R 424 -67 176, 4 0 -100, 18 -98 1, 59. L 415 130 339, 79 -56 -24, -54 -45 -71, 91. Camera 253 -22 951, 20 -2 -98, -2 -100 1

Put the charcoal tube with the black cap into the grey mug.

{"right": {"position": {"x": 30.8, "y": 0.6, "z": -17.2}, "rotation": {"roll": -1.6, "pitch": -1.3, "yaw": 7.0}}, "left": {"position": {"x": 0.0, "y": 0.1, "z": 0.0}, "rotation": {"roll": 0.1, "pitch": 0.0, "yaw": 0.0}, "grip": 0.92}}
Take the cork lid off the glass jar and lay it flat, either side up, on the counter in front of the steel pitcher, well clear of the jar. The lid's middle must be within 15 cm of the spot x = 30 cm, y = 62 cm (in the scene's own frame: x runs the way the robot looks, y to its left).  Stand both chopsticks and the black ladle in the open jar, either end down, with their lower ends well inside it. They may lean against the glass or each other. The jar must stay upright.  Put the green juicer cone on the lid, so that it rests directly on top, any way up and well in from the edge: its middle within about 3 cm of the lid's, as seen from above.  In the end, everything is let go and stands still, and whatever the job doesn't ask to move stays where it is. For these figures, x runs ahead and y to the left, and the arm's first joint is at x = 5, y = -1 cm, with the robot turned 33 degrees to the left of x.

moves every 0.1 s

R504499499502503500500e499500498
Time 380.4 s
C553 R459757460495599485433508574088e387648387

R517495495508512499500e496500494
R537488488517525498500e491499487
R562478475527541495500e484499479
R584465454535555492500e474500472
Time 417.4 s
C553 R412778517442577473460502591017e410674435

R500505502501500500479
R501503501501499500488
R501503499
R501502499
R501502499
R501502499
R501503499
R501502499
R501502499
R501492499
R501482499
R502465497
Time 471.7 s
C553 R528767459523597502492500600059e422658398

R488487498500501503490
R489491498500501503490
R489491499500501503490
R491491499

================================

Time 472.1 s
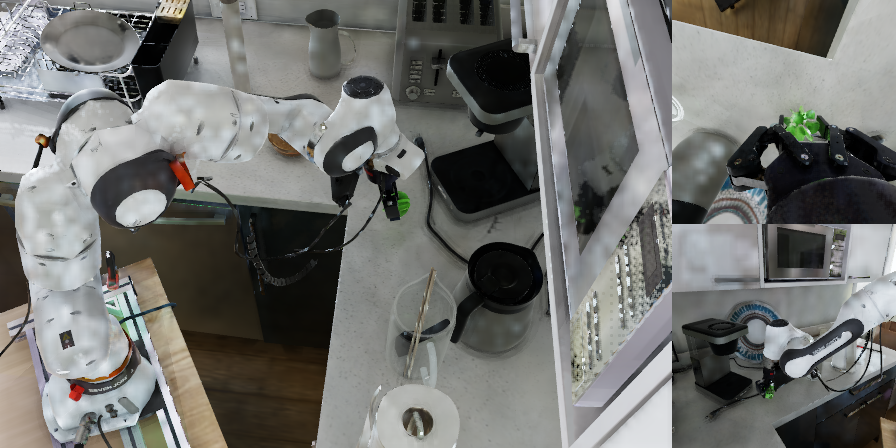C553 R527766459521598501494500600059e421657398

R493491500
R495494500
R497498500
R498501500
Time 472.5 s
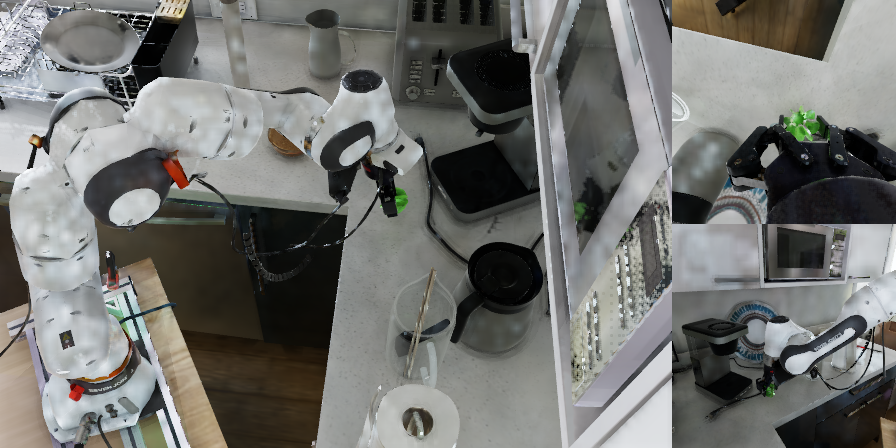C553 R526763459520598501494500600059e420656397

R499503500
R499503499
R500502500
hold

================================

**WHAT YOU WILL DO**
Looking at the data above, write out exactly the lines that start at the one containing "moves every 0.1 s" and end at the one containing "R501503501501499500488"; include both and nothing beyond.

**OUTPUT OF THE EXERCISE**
moves every 0.1 s

R504499499502503500500e499500498
Time 380.4 s
C553 R459757460495599485433508574088e387648387

R517495495508512499500e496500494
R537488488517525498500e491499487
R562478475527541495500e484499479
R584465454535555492500e474500472
Time 417.4 s
C553 R412778517442577473460502591017e410674435

R500505502501500500479
R501503501501499500488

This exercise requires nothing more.